Negative sentiments are still common on the Nigerian stock exchange, reflected in how the shares are being poured into high volume sales week after week.
The excess market has put most stocks in relentless losses for days in a row, causing a cumulative negative return for the year of 17.30% for stock investors so far this year.
And the outlook is by no means favorable, with the argument that the broad implications of COVID-19 may not only further contract the economy, but also sustain this ugly trend throughout 2020.
All main market performance indicators closed down this week. A negative market amplitude was recorded, with 35 losers emerging against 27 winners. The All Share index (ASI) and market capitalization decreased simultaneously by 2.35%, with the first dropping to 22,198.43 basis points and the second with N11.568 trillion.

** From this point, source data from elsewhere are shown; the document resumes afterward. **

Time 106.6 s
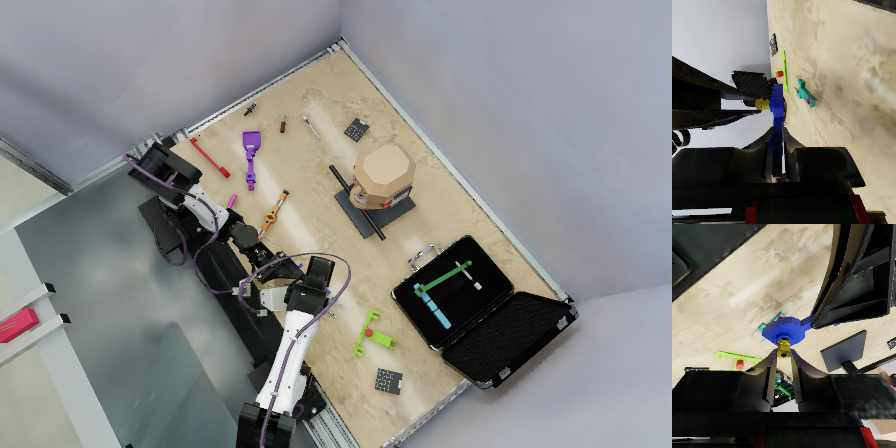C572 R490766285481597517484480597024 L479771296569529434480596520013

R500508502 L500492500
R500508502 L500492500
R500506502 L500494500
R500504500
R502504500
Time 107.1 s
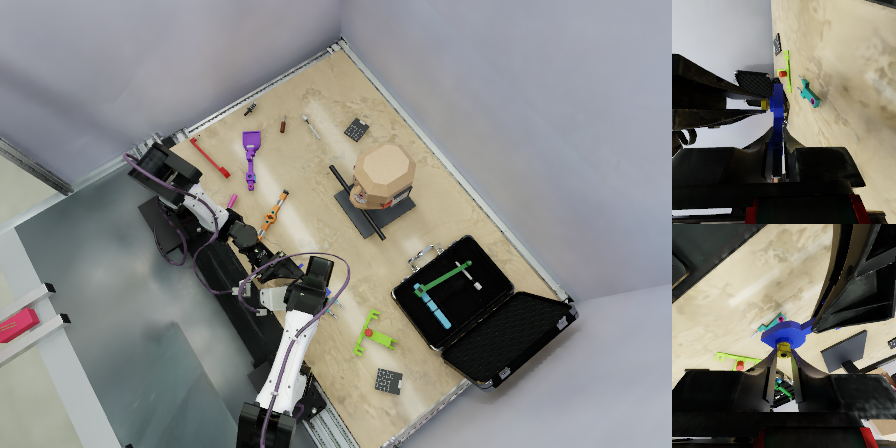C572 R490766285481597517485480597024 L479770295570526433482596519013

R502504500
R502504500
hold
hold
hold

Trading Volume of 2.804 billion shares estimated at N32.559 billion was recorded in 31.715 trades this week, compared to 3.964 billion shares worth N43.703 billion registered in 26.054 trades last week.

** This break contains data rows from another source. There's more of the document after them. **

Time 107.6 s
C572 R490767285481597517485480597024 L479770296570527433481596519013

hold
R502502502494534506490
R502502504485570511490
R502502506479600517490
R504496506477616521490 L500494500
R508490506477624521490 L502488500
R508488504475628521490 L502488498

At the Activity, the financial services sector dominated trade, with 2.50 billion shares estimated at N25.292 billion, traded in 23.243 trades. Specifically, it contributed 89.44% and 77.68% to the total equity value and volume, respectively. The conglomerate industry followed, trading 60.873 million shares worth N105.948 million in 767 trades. The Services sector followed, trading 51,296 million shares at a price of N117,545 million in 350 trades.
As for Index Movement, all depreciated indices, except the NSE Banking, NSE Insurance and NSE Oil and Gas, which rose 0.29%, 2.80% and 0.22% in that order. The NSE ASeM Index has not moved.